The netdump service has been enabled, next time I hope to gather a coredump.

Comment 4 Gatis Visnevskis 2007-02-17 13:11:49 UTC
Reproduce is easy.
Make shell script:
mount -o vers=2 nfsserver:/share /point
cp some file
sleep 1;
umount
repeat

disabling hyper-threading in cpu helps, also booting uni-cpu kernel makes crash
not soo often and in different place

Comment 5 Leroy van Logchem 2007-02-17 16:49:31 UTC
http://people.redhat.com/~jbaron/rhel4/SRPMS.kernel/kernel-2.6.9-48.EL.src.rpm
solved the problem here, YMMV.

Comment 6 Gatis Visnevskis 2007-02-19 13:25:48 UTC
I think, this is duplicate of BUG 191831.

Thanks for this.

Is this latest kernel tested?
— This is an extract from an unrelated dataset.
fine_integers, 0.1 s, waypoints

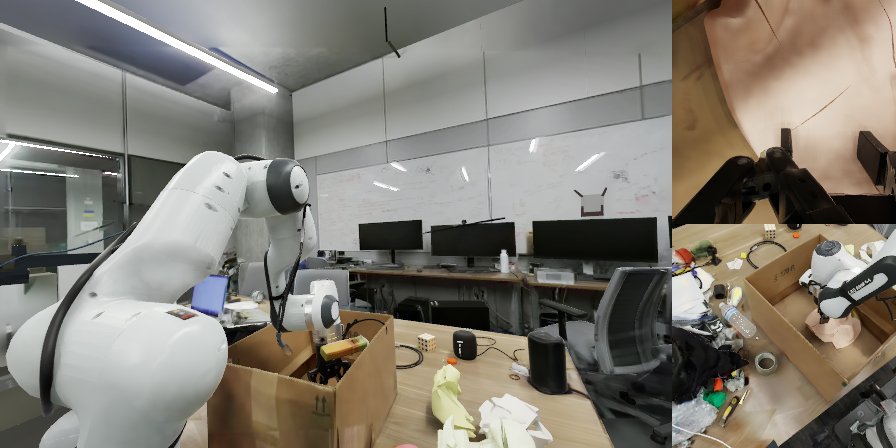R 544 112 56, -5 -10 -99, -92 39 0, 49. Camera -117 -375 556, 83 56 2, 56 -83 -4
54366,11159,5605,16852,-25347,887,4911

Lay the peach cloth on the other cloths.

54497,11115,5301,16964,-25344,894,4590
Is it supported?

We are going to put it on production server.
(after some testing, of course :)


Comment 7 Gatis Visnevskis 2007-02-20 15:05:26 UTC
Hmm, i expected different result with -48 kernel:
(from Solaris 8/Sparc box)

mount -o vers=2 srv2:/share /mnt/nfs/share
NFS getattr failed for server srv2: error 9 (RPC: Program/version mismatch)
nfs mount: mount: /mnt/nfs/share: I/O error


Comment 8 Peter Staubach 2007-02-28 21:33:43 UTC
The situation described in Comment #7 is a bug in Solaris.  I recall
fixing it quite sometime ago in a newer Solaris release.  I would
suggest upgrading or at least complaining to the Solaris folks.  It
is definitely fixed in Solaris 10 GA.

*** This bug has been marked as a duplicate of 191831 ***